En este amplio panorama, puedo distinguir una columna de densas nubes hacia el
Sur Este, del cual se desprende un blanco tul de lluvia cayendo hacia algún
lugar de la zona del río Pachitea. Girando unos grados hacia la izquierda, en
el mismo cielo, un cúmulo de nubes negras como por arte de magia, similar a un
telón de color plomizo, cae hacia el perfil del bosque de ceticos y cañabravas
de la isla, frente al puerto, denotando también la caída de otra lluvia allende
la lejanía, por algún sector del Abujao y el Tamaya. Hacia el Utuquinía y
Contamana, por el Norte, un cielo azul con jaspes de nubes blanquecinas y rayos
de sol que se filtran débilmente, le da un toque de diferencia y ese color que rompe
la monotonía del paisaje.
Bajando un poco la vista en la misma dirección, destacan
las amarillas grúas del puerto privado del grupo Romero y, junto a ella, una
variopinta de barcazas y embarcaciones de carga y pasajeros diminutos a la
distancia, pero de diferente tamaño, según sus dimensiones. Acercando más la
vista y girando un poco hacia la izquierda, una fila de árboles sobre un murete
pintado de ondas de azul y blanco simulando el rio y el cielo se extiende por
el filo de la orilla natural del río Ucayali, es decir el barranco que fue
muchos años atrás, en los primero días de la naciente Pucallpa; esta fila de
árboles se va agrandando conforme el iris se acerca al rabillo del ojo y éste a
la vez choca literalmente con la torre del Reloj Público que sube hasta tocar
el cielo donde a la vez se pierde entre las borrascas de nubes que el atardecer
va despidiéndose entre un celaje que se confunde con las alas de la noche que
se acerca implacable.
Desde mi ubicación, la nostalgia toca mi corazón con
mil recuerdos y mi vista nuevamente otea el Sur, hacia el espejo de aguas del
río que resplandece entre las luces del atardecer y el reverbero de las
agitadas aguas que sobresalen en la cresta de las olas que bajan arrastrando
restos de hojas secas que el viento levanta de las chacras que labran los
agricultores preparando el terreno para los maizales, sandiales y hortalizas
que sembraron con la vaciante del río, en las playas y restingas. Ver los
botes, unos llegando al improvisado y tradicional puerto de Pucallpa y otros
zarpando río arriba a un destino no conocido, sensibiliza los sentimientos
evocando mis tiempos nautinos, cuando viajaba al Abujao, a Masisea, a Iparía,
en mis tiempos juveniles.
Mirando el paisaje ribereño de la ciudad o evocando
tiempos idos, me incita a bajar de la vereda del Reloj Público y me encamino
hacia la playa que hace de puerto y en un acto de sorpresa me veo como si
estuviese en medio río en aquellos tiempos de invierno, ¡Qué increíble!

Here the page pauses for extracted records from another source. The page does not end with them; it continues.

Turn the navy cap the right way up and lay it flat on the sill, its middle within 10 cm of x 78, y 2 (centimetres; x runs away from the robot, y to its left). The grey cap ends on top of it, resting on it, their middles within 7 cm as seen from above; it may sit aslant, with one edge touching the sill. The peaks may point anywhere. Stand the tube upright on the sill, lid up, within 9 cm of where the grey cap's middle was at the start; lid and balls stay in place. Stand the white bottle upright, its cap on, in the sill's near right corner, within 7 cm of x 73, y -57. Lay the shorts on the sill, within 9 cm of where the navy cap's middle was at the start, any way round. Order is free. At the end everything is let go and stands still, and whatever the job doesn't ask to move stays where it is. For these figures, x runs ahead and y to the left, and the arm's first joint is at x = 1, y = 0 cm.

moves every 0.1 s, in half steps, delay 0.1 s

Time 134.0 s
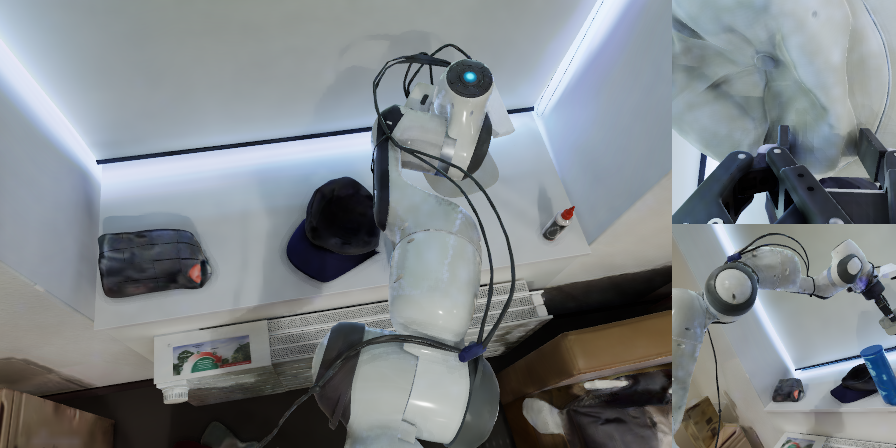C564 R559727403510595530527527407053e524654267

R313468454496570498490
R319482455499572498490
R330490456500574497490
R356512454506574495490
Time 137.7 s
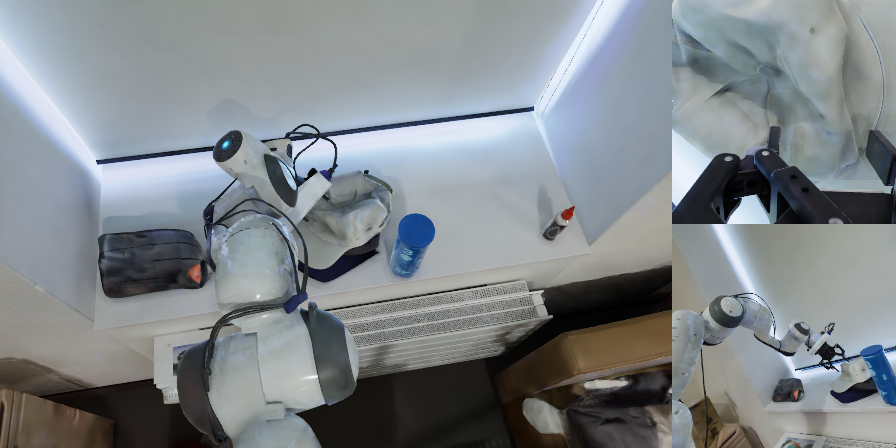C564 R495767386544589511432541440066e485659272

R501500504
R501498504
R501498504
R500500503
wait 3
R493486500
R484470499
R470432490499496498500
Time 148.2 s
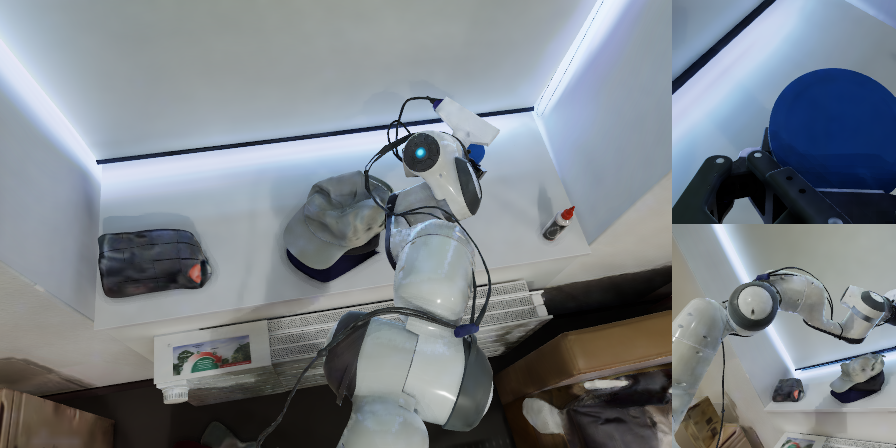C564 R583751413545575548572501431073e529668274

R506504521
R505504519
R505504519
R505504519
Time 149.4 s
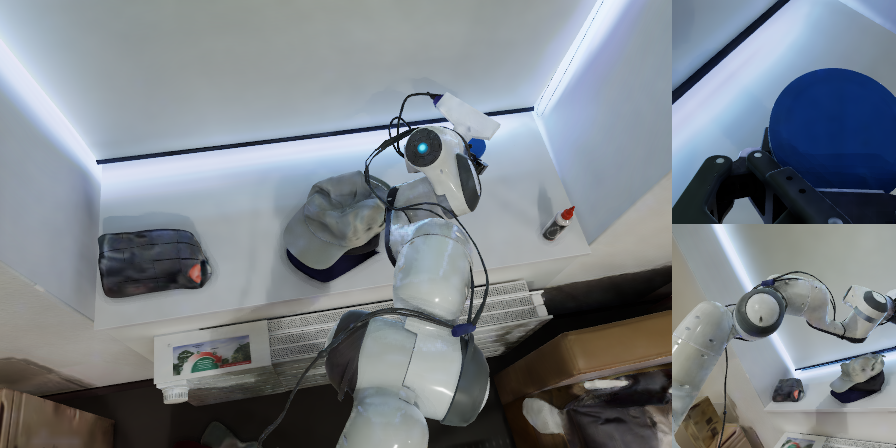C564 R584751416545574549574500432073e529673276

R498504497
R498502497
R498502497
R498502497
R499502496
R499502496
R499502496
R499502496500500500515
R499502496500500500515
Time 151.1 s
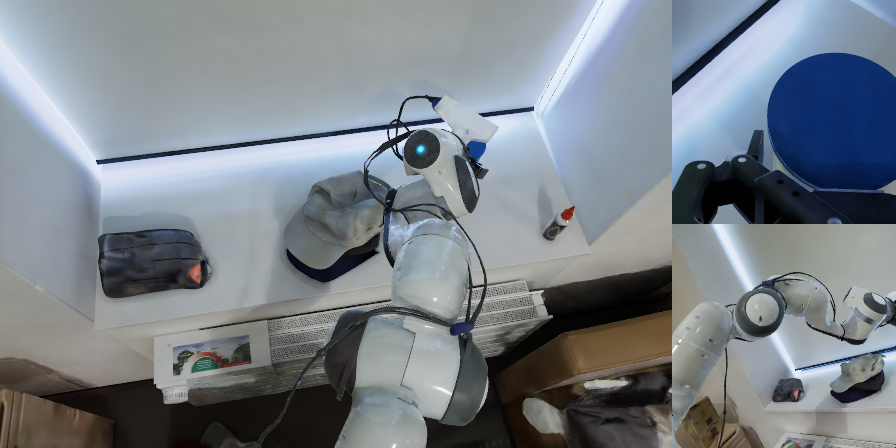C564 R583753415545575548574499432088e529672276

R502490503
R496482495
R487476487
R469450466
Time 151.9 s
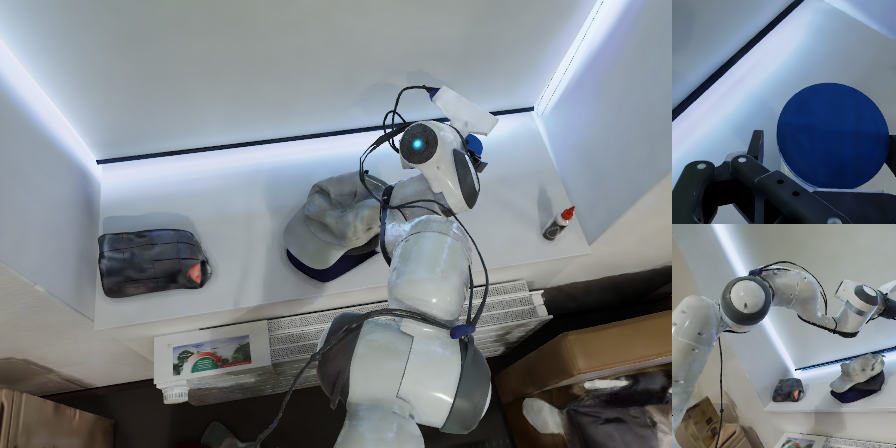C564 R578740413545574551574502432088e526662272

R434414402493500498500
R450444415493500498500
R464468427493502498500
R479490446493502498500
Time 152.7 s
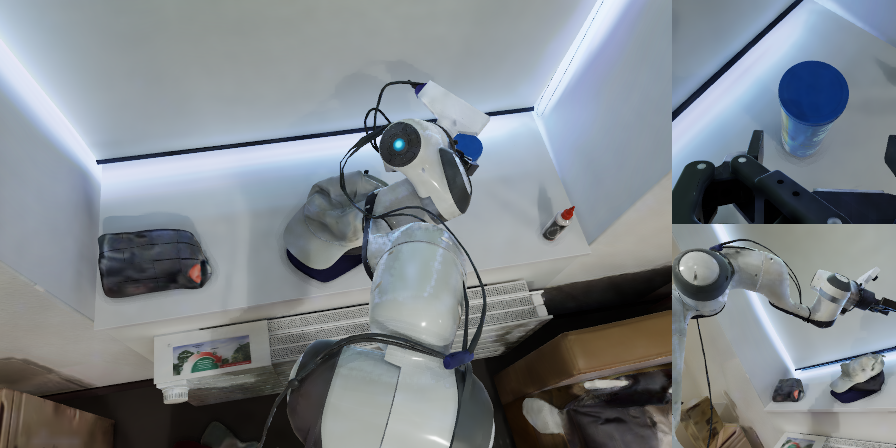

Viéndome como que sí estaría flotando en las bravas aguas
del majestuoso Ucayali, sujeto sobre algún trozo o resto de árbol, o como también a
punto de ahogarme en la inmensidad de las temibles aguas bravas salpicando por
doquier, arrastrándome a las fauces de alguna barcaza o chata para devorarme, cuya proa brama
espumeante con el estallido de las aguas que bajan veloces y retadoras sin
importar sus destino, sino discurriendo cual hoja al viento, sin rumbo, en la
amplitud del sinuoso río, mudo testigo del atardecer que muere en la nada de un
día cualquiera que sucumbe con la llegada de la noche que lo va cubriendo todo.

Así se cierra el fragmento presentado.